Multi-dimensional imaging of live or fixed biological samples (cells, tissues, embryos, and even organisms) has become one of the most popular techniques in cell biology. The Ultra
VIEW Live Cell Imaging Confocal Scanner from Perking Elmer, a leader in Health Sciences and Photonics, is a versatile instrument that can be used for a wide variety of samples, labels, applications and experimental conditions (live and fixed specimens). UltraVIEW LCI is ideal for confocal live cell imaging applications and it offers the possibility of using a wide range of fluorescent proteins and dyes in multi-labeling/multi-dimensional experiments.
All UltraVIEW systems are comprised of a confocal scanner, various laser illumination sources (3 or 5 lines), wavelength controls (filter or AOTF), a CCD detector, and acquisition/analysis software. The system is compatible with a wide range of inverted or upright microscopes. In my case, I have an inverted Nikon TE 2000. Additional modules can be purchased and integrated into the system such as the PhotoKinesis system that enable Fluorescence Recovery After Photobleaching (FRAP). The UltraVIEW system is a dual spinning (Nipkow) disk based confocal system that offers important advantages due to its increases speed and reduced photobleaching and phototoxicity.
All these features allow the researcher a longer exposure of living samples to laser light and longer experimental time. The UltraView system has an increased frame capture rate and allows the researcher to study very low levels of fluorescence emission and offers a higher sensitivity and improved precision in image capturing. Its performance for imaging fast processes or highly photosensitive events is unsurpassed. This instrument can acquire images with a very high speed, high sensitivity, high resolution and an excellent x-y-z resolving power, providing ultra-clear confocal images of single focal planes. The camera acquisition parameters such as speed, wavelength, and z position are software-mediated. The scan speeds encompass a wide range, from 20 frames per second to 1 frame in 10 seconds. Confocal images are captured as a stack of images (.stk file type) at different focal points and can be used later for analysis or to make movies. For software, I use Metamorph which enables both the control of image acquisition as well as the manipulation and analysis of data.

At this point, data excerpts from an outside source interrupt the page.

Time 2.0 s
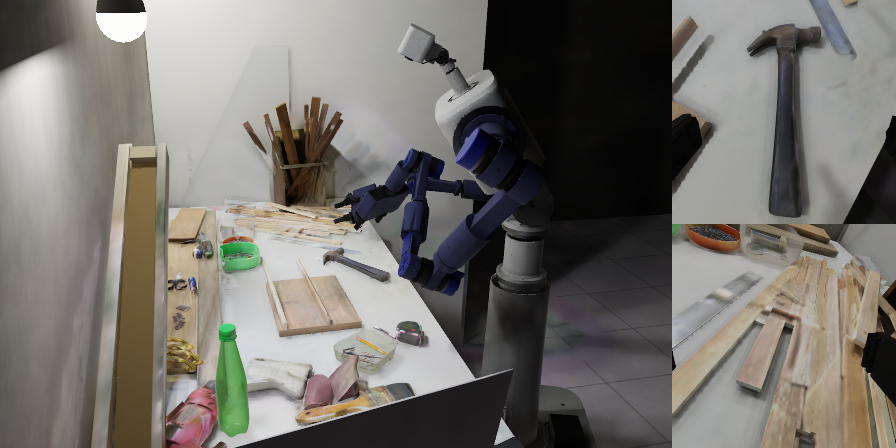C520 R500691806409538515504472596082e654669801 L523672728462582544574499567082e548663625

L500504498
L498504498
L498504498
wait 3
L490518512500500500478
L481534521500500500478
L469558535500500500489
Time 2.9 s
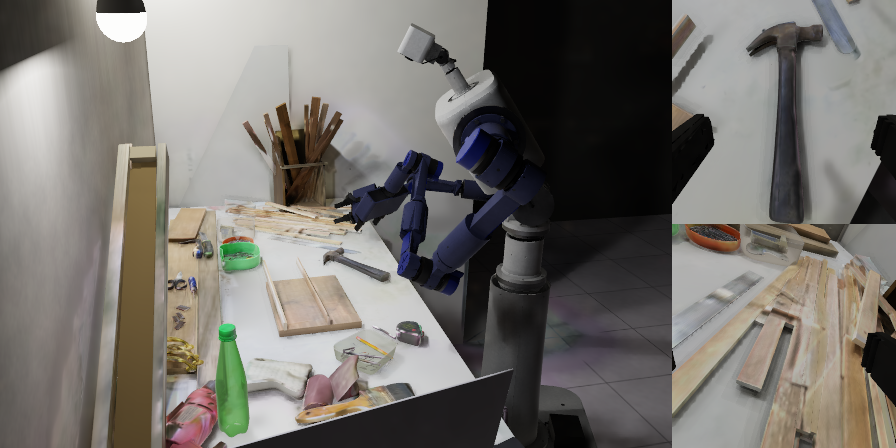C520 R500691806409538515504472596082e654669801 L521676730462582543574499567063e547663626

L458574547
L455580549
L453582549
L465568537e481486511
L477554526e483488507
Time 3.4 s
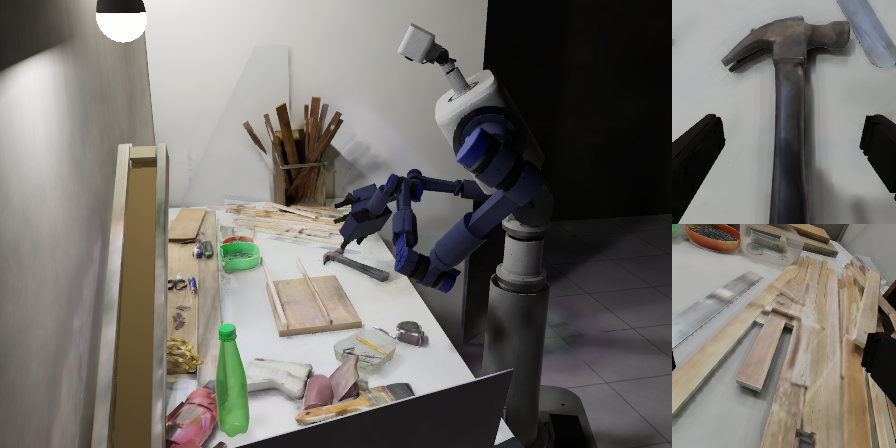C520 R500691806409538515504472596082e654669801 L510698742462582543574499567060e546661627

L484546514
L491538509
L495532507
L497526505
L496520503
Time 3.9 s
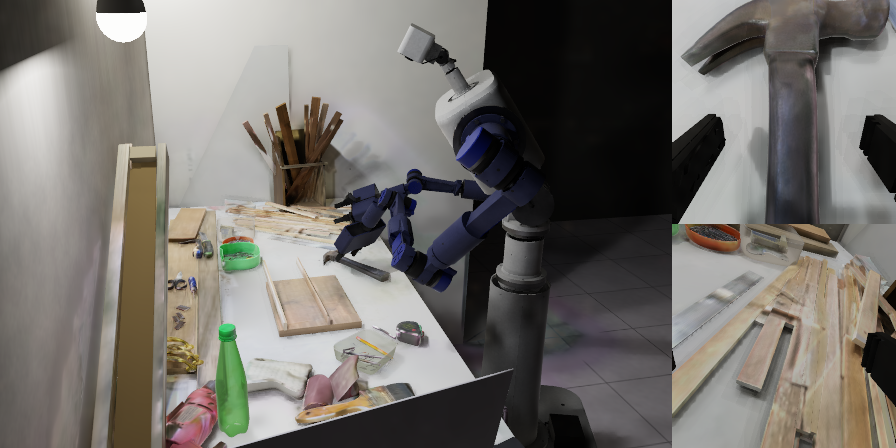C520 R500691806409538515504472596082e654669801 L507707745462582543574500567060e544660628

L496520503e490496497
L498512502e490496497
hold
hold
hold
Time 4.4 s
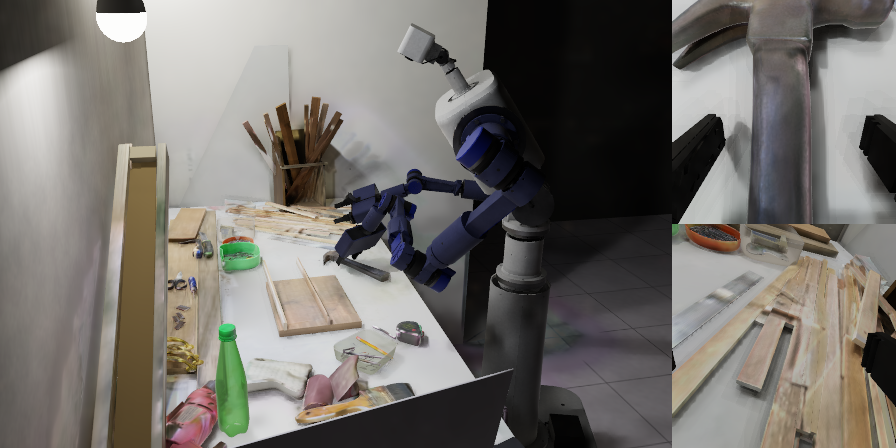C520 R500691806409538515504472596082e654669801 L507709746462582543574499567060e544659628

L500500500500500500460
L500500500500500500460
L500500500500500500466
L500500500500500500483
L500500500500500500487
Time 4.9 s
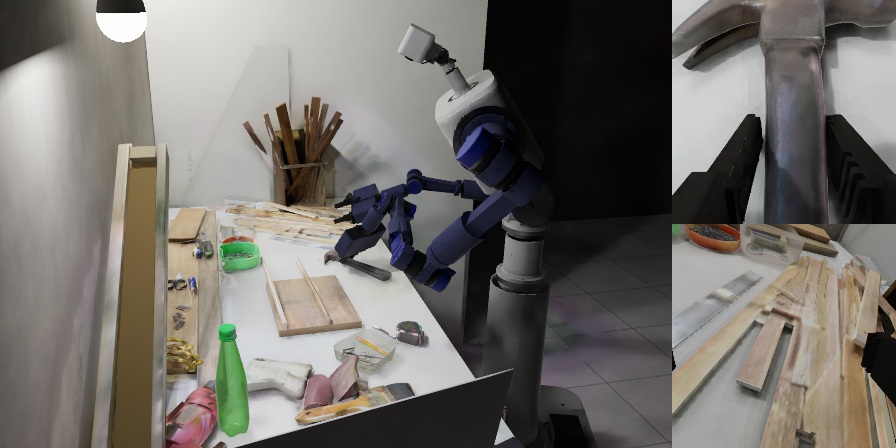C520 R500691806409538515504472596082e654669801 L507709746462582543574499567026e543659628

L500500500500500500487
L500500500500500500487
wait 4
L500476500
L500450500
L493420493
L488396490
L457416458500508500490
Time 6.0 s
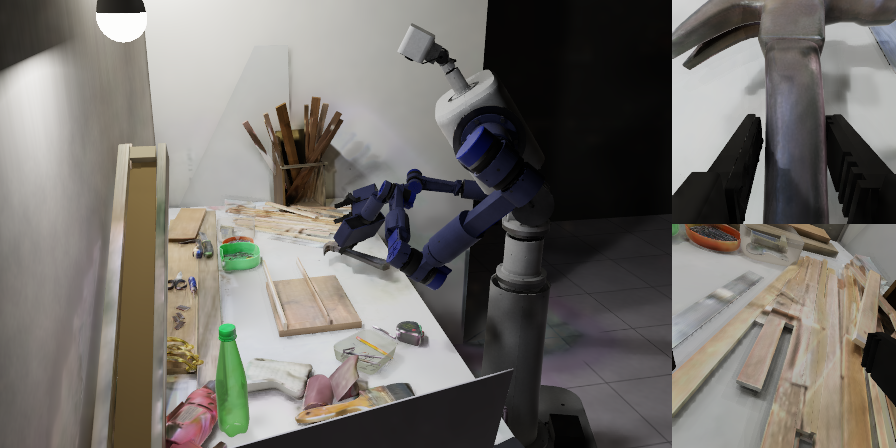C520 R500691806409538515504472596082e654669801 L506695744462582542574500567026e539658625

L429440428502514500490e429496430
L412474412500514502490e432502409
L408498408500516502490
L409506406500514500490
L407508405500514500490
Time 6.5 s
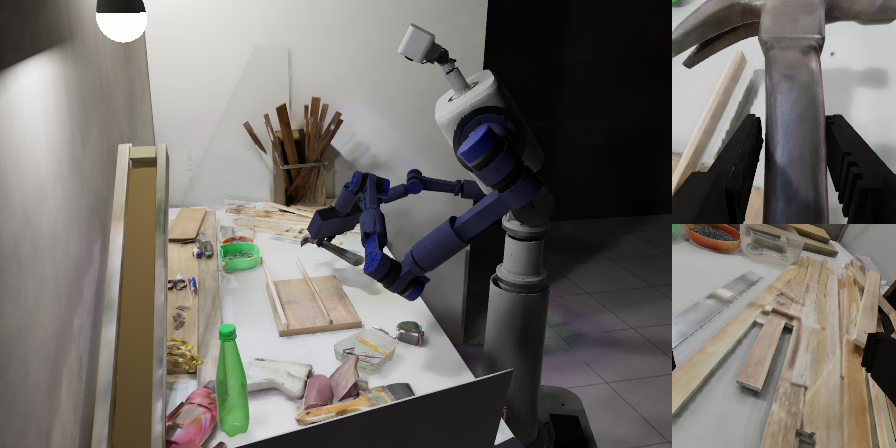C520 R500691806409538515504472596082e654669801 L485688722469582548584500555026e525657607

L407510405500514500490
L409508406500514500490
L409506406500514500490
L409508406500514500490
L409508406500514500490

FRAP, FLIP and photoswitching techniques are important for modern research. Thus Perkin Elmer introduced the PhotoKinesis accessory as either an upgrade to an existing UltraVIEW ERS or UltraVIEW RS system or as a purchase withUltraVIEW ERS system. The setting in my lab does not include it, but it is useful that it can be adapted to an existing system as we can add it at a later time if we need to do FRAP or FLIP.
The UltraVIEW ERS system is based on the new electron multiplication CCD (EMCCD) technology with an enhanced confocal scanning unit that allows a fast acquisition rate without degrading image quality.
The technical support from Perkin Elmer’s team is excellent. The technical representatives are very knowledgeable and always helpful. They go out of their way to ensure that all our problems, concerns, and questions are promptly answered.
I have used Perkin Elmer’s UltraVIEW Live Cell Imaging (LCI) confocal scanner to obtain live imaging of Drosophila embryos expressing various GFP-tagged proteins as well as for visualization of Drosophila embryos injected with various rhodamine-labeled proteins. This scanner enabled me to obtain live images over a long range of time with no visible damage to the specimen as well as to obtain very high quality images that were used to make movies that won several awards from the American Society for Cell Biology, some of which are now in their Image & Video Library.